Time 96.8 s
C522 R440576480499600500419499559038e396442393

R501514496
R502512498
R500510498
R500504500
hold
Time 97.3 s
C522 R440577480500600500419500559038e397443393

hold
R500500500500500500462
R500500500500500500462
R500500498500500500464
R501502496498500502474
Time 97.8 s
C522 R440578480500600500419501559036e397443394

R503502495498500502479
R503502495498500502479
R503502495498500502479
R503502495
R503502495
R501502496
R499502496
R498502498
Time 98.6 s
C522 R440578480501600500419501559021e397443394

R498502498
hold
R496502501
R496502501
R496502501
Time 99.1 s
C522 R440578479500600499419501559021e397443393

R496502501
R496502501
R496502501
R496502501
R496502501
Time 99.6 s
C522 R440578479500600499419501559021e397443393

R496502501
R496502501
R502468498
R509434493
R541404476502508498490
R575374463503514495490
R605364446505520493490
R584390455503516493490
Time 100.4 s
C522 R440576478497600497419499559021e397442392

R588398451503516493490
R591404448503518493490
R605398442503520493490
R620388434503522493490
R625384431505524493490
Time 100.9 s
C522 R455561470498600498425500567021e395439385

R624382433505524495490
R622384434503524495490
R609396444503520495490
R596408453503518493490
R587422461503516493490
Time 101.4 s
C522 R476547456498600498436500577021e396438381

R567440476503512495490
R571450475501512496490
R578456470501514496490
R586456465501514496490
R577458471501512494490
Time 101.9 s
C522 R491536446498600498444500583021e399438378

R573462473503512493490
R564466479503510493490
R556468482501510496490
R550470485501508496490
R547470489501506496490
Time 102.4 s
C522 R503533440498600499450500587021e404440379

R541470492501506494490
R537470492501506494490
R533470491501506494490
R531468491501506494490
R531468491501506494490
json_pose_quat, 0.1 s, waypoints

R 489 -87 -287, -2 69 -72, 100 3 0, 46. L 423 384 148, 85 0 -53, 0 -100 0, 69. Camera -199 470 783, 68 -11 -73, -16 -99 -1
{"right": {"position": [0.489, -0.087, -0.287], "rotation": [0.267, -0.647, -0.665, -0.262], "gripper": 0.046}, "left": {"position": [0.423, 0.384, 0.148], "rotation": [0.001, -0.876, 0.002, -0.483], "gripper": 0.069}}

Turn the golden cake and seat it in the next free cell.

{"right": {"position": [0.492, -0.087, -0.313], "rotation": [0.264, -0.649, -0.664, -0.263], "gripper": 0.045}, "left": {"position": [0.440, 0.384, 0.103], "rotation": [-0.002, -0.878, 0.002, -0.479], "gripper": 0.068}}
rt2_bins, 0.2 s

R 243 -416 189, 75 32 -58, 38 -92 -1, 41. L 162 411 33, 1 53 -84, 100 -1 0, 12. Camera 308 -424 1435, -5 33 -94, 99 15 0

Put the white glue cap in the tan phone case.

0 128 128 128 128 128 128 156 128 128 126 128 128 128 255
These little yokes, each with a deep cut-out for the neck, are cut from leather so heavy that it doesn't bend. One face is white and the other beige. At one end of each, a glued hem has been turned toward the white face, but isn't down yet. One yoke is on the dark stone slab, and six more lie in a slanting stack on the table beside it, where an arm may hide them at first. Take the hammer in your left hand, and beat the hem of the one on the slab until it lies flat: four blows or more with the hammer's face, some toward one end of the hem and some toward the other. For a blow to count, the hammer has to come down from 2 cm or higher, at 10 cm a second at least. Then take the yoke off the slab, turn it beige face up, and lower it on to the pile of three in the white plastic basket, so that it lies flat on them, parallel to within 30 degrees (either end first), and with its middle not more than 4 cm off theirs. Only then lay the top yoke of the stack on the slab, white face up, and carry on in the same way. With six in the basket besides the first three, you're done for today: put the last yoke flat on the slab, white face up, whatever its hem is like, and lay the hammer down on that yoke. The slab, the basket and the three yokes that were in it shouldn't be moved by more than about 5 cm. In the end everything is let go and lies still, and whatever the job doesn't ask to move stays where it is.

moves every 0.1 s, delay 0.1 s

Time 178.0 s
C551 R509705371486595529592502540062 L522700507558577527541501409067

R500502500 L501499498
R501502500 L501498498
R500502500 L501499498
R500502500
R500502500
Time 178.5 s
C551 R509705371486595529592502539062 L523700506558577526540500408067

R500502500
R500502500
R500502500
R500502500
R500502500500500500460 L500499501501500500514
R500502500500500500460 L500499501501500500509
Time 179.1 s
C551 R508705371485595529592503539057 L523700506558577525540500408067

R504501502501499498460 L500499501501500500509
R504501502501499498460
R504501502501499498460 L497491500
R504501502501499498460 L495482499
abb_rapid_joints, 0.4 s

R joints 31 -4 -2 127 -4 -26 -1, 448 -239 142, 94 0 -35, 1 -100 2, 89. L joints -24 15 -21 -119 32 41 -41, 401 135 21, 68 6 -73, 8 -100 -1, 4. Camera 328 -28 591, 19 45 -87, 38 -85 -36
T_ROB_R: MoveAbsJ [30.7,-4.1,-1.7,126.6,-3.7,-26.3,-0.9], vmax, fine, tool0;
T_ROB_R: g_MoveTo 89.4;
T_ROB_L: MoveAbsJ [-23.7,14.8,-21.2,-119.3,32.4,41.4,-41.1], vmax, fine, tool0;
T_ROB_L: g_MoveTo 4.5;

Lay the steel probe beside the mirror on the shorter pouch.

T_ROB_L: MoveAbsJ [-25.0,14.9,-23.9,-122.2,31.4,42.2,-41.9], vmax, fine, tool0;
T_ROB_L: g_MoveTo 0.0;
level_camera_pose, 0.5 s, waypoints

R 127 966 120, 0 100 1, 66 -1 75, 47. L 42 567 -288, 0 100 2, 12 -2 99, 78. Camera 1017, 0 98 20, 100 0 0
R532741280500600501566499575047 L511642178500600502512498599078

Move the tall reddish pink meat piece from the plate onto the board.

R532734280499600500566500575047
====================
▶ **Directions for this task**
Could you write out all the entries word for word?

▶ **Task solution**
Time 96.8 s
C522 R440576480499600500419499559038e396442393

R501514496
R502512498
R500510498
R500504500
hold
Time 97.3 s
C522 R440577480500600500419500559038e397443393

hold
R500500500500500500462
R500500500500500500462
R500500498500500500464
R501502496498500502474
Time 97.8 s
C522 R440578480500600500419501559036e397443394

R503502495498500502479
R503502495498500502479
R503502495498500502479
R503502495
R503502495
R501502496
R499502496
R498502498
Time 98.6 s
C522 R440578480501600500419501559021e397443394

R498502498
hold
R496502501
R496502501
R496502501
Time 99.1 s
C522 R440578479500600499419501559021e397443393

R496502501
R496502501
R496502501
R496502501
R496502501
Time 99.6 s
C522 R440578479500600499419501559021e397443393

R496502501
R496502501
R502468498
R509434493
R541404476502508498490
R575374463503514495490
R605364446505520493490
R584390455503516493490
Time 100.4 s
C522 R440576478497600497419499559021e397442392

R588398451503516493490
R591404448503518493490
R605398442503520493490
R620388434503522493490
R625384431505524493490
Time 100.9 s
C522 R455561470498600498425500567021e395439385

R624382433505524495490
R622384434503524495490
R609396444503520495490
R596408453503518493490
R587422461503516493490
Time 101.4 s
C522 R476547456498600498436500577021e396438381

R567440476503512495490
R571450475501512496490
R578456470501514496490
R586456465501514496490
R577458471501512494490
Time 101.9 s
C522 R491536446498600498444500583021e399438378

R573462473503512493490
R564466479503510493490
R556468482501510496490
R550470485501508496490
R547470489501506496490
Time 102.4 s
C522 R503533440498600499450500587021e404440379

R541470492501506494490
R537470492501506494490
R533470491501506494490
R531468491501506494490
R531468491501506494490
json_pose_quat, 0.1 s, waypoints

R 489 -87 -287, -2 69 -72, 100 3 0, 46. L 423 384 148, 85 0 -53, 0 -100 0, 69. Camera -199 470 783, 68 -11 -73, -16 -99 -1
{"right": {"position": [0.489, -0.087, -0.287], "rotation": [0.267, -0.647, -0.665, -0.262], "gripper": 0.046}, "left": {"position": [0.423, 0.384, 0.148], "rotation": [0.001, -0.876, 0.002, -0.483], "gripper": 0.069}}

Turn the golden cake and seat it in the next free cell.

{"right": {"position": [0.492, -0.087, -0.313], "rotation": [0.264, -0.649, -0.664, -0.263], "gripper": 0.045}, "left": {"position": [0.440, 0.384, 0.103], "rotation": [-0.002, -0.878, 0.002, -0.479], "gripper": 0.068}}
rt2_bins, 0.2 s

R 243 -416 189, 75 32 -58, 38 -92 -1, 41. L 162 411 33, 1 53 -84, 100 -1 0, 12. Camera 308 -424 1435, -5 33 -94, 99 15 0

Put the white glue cap in the tan phone case.

0 128 128 128 128 128 128 156 128 128 126 128 128 128 255
These little yokes, each with a deep cut-out for the neck, are cut from leather so heavy that it doesn't bend. One face is white and the other beige. At one end of each, a glued hem has been turned toward the white face, but isn't down yet. One yoke is on the dark stone slab, and six more lie in a slanting stack on the table beside it, where an arm may hide them at first. Take the hammer in your left hand, and beat the hem of the one on the slab until it lies flat: four blows or more with the hammer's face, some toward one end of the hem and some toward the other. For a blow to count, the hammer has to come down from 2 cm or higher, at 10 cm a second at least. Then take the yoke off the slab, turn it beige face up, and lower it on to the pile of three in the white plastic basket, so that it lies flat on them, parallel to within 30 degrees (either end first), and with its middle not more than 4 cm off theirs. Only then lay the top yoke of the stack on the slab, white face up, and carry on in the same way. With six in the basket besides the first three, you're done for today: put the last yoke flat on the slab, white face up, whatever its hem is like, and lay the hammer down on that yoke. The slab, the basket and the three yokes that were in it shouldn't be moved by more than about 5 cm. In the end everything is let go and lies still, and whatever the job doesn't ask to move stays where it is.

moves every 0.1 s, delay 0.1 s

Time 178.0 s
C551 R509705371486595529592502540062 L522700507558577527541501409067

R500502500 L501499498
R501502500 L501498498
R500502500 L501499498
R500502500
R500502500
Time 178.5 s
C551 R509705371486595529592502539062 L523700506558577526540500408067

R500502500
R500502500
R500502500
R500502500
R500502500500500500460 L500499501501500500514
R500502500500500500460 L500499501501500500509
Time 179.1 s
C551 R508705371485595529592503539057 L523700506558577525540500408067

R504501502501499498460 L500499501501500500509
R504501502501499498460
R504501502501499498460 L497491500
R504501502501499498460 L495482499
abb_rapid_joints, 0.4 s

R joints 31 -4 -2 127 -4 -26 -1, 448 -239 142, 94 0 -35, 1 -100 2, 89. L joints -24 15 -21 -119 32 41 -41, 401 135 21, 68 6 -73, 8 -100 -1, 4. Camera 328 -28 591, 19 45 -87, 38 -85 -36
T_ROB_R: MoveAbsJ [30.7,-4.1,-1.7,126.6,-3.7,-26.3,-0.9], vmax, fine, tool0;
T_ROB_R: g_MoveTo 89.4;
T_ROB_L: MoveAbsJ [-23.7,14.8,-21.2,-119.3,32.4,41.4,-41.1], vmax, fine, tool0;
T_ROB_L: g_MoveTo 4.5;

Lay the steel probe beside the mirror on the shorter pouch.

T_ROB_L: MoveAbsJ [-25.0,14.9,-23.9,-122.2,31.4,42.2,-41.9], vmax, fine, tool0;
T_ROB_L: g_MoveTo 0.0;
level_camera_pose, 0.5 s, waypoints

R 127 966 120, 0 100 1, 66 -1 75, 47. L 42 567 -288, 0 100 2, 12 -2 99, 78. Camera 1017, 0 98 20, 100 0 0
R532741280500600501566499575047 L511642178500600502512498599078

Move the tall reddish pink meat piece from the plate onto the board.

R532734280499600500566500575047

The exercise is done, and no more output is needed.